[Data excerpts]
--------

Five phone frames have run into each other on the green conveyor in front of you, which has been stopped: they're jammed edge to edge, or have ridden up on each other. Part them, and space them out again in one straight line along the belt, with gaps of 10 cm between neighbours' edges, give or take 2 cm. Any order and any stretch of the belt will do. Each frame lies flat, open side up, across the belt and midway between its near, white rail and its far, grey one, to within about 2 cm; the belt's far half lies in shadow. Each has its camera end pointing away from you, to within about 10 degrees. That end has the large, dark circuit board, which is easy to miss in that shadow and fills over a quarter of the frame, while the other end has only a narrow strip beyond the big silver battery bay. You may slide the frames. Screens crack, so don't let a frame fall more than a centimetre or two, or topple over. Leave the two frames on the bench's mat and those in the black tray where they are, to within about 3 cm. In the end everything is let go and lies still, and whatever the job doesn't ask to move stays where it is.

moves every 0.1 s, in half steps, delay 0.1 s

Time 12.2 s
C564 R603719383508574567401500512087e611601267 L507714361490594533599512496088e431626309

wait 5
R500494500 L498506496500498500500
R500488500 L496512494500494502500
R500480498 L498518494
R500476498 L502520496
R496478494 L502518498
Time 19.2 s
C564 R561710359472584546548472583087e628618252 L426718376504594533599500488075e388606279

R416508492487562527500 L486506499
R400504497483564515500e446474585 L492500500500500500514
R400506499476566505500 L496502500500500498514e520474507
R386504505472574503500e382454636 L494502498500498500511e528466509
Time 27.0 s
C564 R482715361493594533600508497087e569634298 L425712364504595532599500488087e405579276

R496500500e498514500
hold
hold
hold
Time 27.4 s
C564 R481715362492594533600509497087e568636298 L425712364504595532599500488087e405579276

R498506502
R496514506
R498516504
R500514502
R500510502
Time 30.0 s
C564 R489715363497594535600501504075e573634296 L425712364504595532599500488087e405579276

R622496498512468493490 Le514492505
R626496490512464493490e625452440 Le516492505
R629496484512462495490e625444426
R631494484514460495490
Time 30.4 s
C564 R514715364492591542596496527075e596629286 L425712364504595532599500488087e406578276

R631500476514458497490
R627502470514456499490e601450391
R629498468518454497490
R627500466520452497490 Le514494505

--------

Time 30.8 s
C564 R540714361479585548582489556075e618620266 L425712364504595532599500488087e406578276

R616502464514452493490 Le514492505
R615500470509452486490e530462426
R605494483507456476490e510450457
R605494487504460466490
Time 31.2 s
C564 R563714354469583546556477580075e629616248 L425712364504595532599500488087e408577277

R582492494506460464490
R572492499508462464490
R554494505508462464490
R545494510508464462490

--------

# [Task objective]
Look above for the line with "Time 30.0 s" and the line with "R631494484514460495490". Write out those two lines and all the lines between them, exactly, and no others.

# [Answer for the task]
Time 30.0 s
C564 R489715363497594535600501504075e573634296 L425712364504595532599500488087e405579276

R622496498512468493490 Le514492505
R626496490512464493490e625452440 Le516492505
R629496484512462495490e625444426
R631494484514460495490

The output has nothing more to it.